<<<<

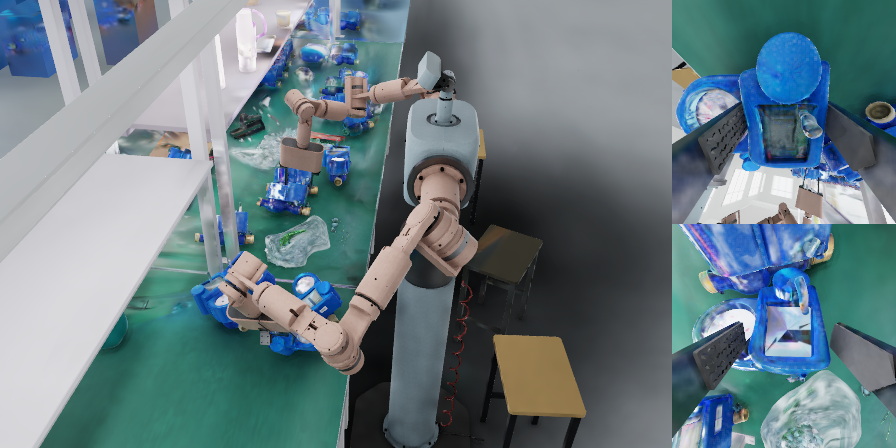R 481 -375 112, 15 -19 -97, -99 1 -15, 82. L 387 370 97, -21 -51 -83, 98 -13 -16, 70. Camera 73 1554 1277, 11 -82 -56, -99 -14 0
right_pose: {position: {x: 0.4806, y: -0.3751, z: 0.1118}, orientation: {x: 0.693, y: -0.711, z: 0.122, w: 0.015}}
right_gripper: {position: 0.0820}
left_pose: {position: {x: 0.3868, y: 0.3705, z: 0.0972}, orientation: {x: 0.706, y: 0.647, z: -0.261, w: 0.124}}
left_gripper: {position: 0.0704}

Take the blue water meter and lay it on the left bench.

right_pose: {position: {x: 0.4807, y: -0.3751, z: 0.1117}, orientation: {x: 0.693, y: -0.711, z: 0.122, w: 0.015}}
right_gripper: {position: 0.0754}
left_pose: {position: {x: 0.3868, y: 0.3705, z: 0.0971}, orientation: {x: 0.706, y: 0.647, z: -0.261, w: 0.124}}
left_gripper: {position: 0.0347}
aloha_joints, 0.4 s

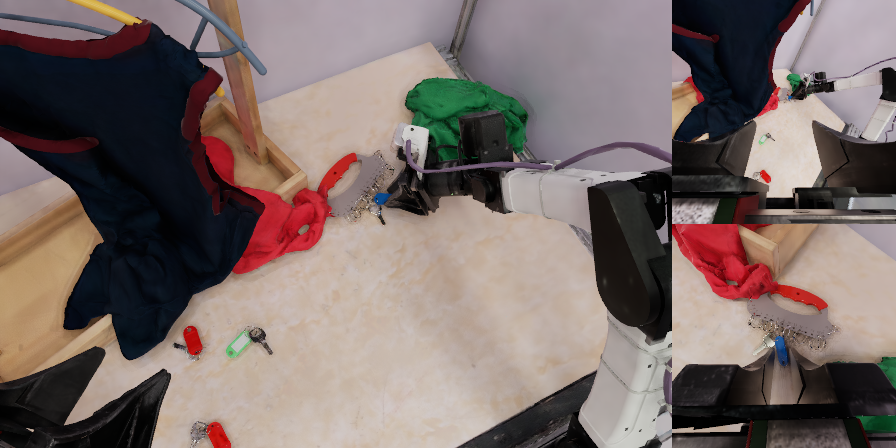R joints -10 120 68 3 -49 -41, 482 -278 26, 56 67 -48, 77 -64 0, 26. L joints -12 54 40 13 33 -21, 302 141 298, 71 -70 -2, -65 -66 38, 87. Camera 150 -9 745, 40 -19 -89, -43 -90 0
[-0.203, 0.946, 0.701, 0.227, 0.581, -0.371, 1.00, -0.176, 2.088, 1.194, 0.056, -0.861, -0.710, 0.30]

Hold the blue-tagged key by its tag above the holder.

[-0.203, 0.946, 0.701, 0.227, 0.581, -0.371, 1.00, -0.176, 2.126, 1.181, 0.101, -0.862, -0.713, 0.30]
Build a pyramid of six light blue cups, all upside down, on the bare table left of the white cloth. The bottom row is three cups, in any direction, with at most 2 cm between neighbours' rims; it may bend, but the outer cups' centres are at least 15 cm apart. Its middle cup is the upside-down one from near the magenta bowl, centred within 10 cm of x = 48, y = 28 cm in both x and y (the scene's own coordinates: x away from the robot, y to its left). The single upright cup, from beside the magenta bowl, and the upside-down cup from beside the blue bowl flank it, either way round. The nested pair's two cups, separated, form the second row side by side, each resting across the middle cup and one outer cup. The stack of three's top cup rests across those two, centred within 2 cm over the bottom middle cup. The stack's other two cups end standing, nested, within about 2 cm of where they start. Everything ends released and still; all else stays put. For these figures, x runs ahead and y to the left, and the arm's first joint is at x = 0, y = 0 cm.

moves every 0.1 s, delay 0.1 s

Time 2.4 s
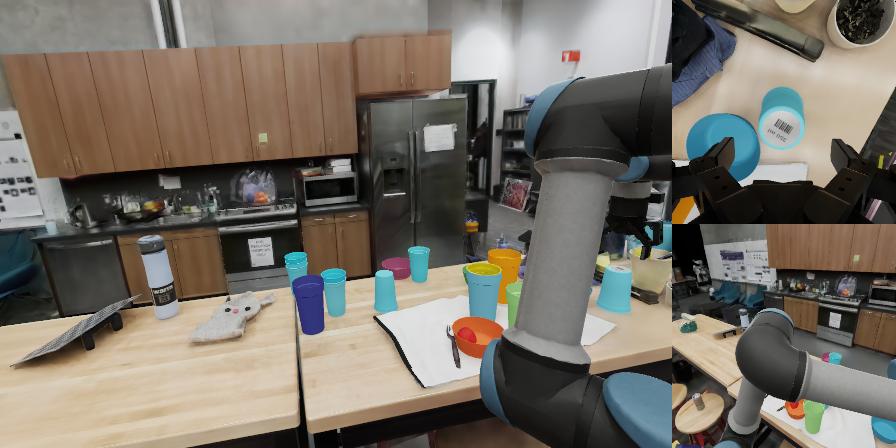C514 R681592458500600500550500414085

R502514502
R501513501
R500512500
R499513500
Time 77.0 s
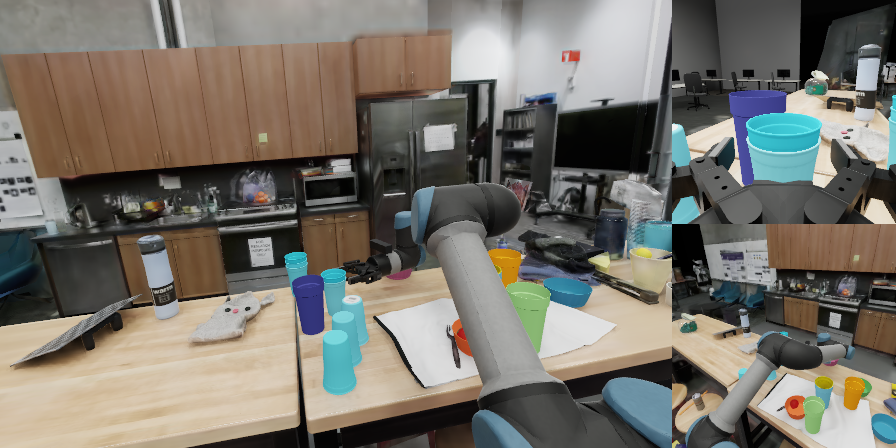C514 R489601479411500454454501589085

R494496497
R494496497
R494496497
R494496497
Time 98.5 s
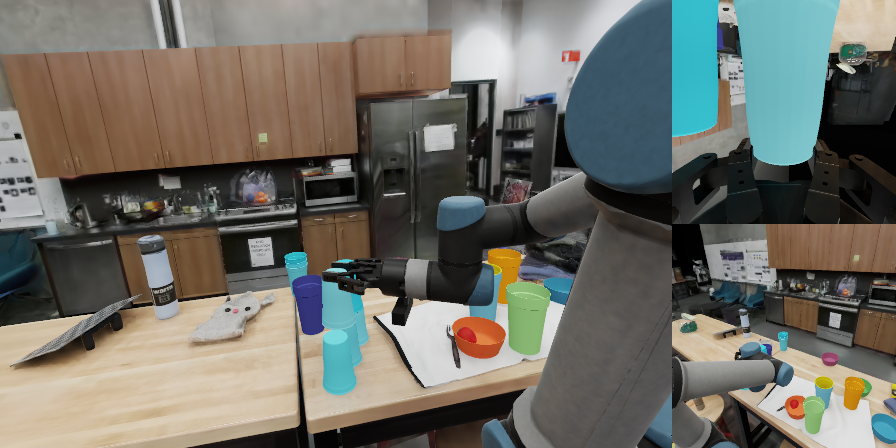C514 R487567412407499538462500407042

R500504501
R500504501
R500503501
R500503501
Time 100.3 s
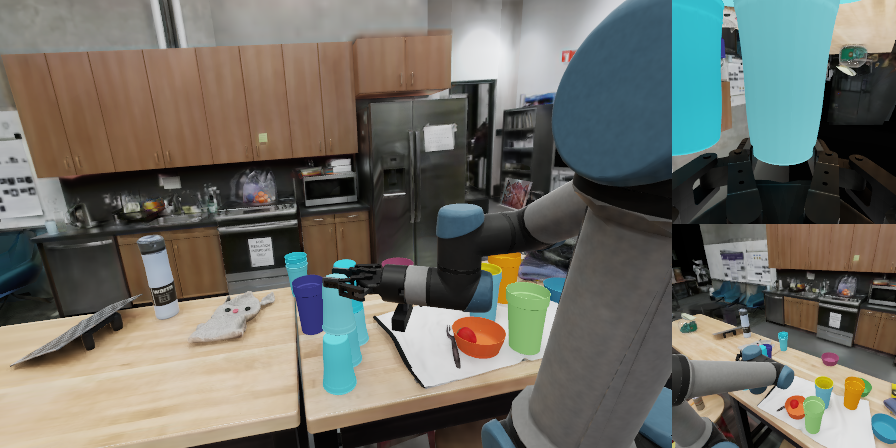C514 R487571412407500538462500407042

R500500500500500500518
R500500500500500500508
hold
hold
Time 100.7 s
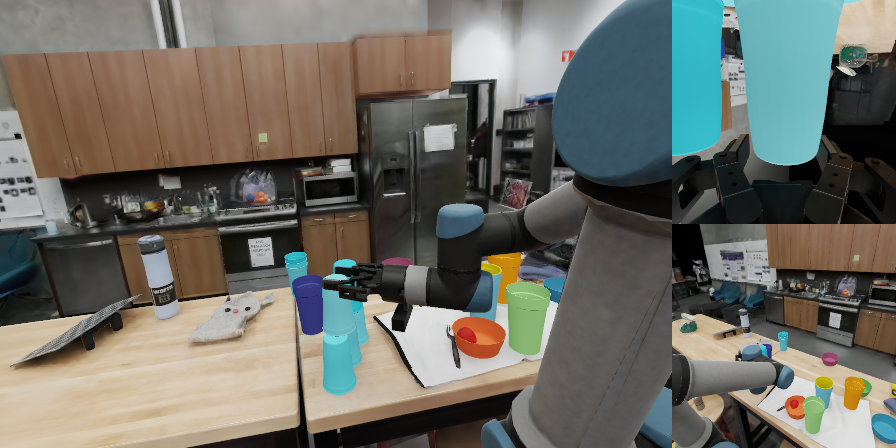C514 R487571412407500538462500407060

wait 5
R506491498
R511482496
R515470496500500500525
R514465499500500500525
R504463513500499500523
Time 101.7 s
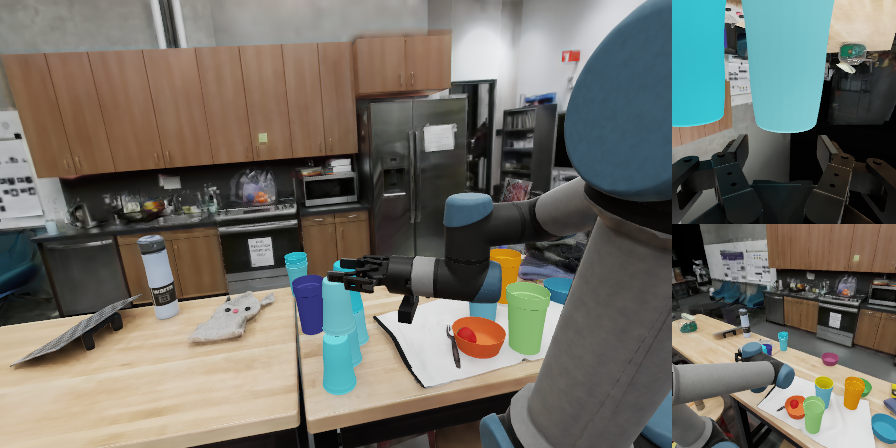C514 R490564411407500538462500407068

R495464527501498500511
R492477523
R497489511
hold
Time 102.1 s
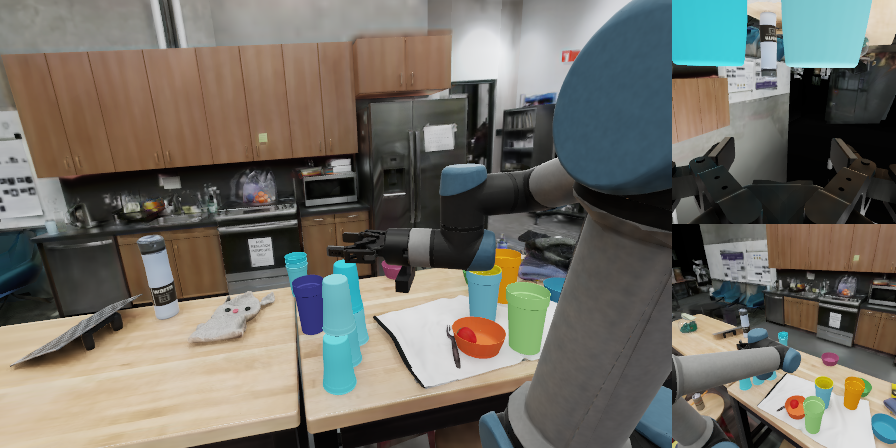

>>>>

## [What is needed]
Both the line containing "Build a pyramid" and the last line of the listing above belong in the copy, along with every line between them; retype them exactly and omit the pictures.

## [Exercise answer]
Build a pyramid of six light blue cups, all upside down, on the bare table left of the white cloth. The bottom row is three cups, in any direction, with at most 2 cm between neighbours' rims; it may bend, but the outer cups' centres are at least 15 cm apart. Its middle cup is the upside-down one from near the magenta bowl, centred within 10 cm of x = 48, y = 28 cm in both x and y (the scene's own coordinates: x away from the robot, y to its left). The single upright cup, from beside the magenta bowl, and the upside-down cup from beside the blue bowl flank it, either way round. The nested pair's two cups, separated, form the second row side by side, each resting across the middle cup and one outer cup. The stack of three's top cup rests across those two, centred within 2 cm over the bottom middle cup. The stack's other two cups end standing, nested, within about 2 cm of where they start. Everything ends released and still; all else stays put. For these figures, x runs ahead and y to the left, and the arm's first joint is at x = 0, y = 0 cm.

moves every 0.1 s, delay 0.1 s

Time 2.4 s
C514 R681592458500600500550500414085

R502514502
R501513501
R500512500
R499513500
Time 77.0 s
C514 R489601479411500454454501589085

R494496497
R494496497
R494496497
R494496497
Time 98.5 s
C514 R487567412407499538462500407042

R500504501
R500504501
R500503501
R500503501
Time 100.3 s
C514 R487571412407500538462500407042

R500500500500500500518
R500500500500500500508
hold
hold
Time 100.7 s
C514 R487571412407500538462500407060

wait 5
R506491498
R511482496
R515470496500500500525
R514465499500500500525
R504463513500499500523
Time 101.7 s
C514 R490564411407500538462500407068

R495464527501498500511
R492477523
R497489511
hold
Time 102.1 s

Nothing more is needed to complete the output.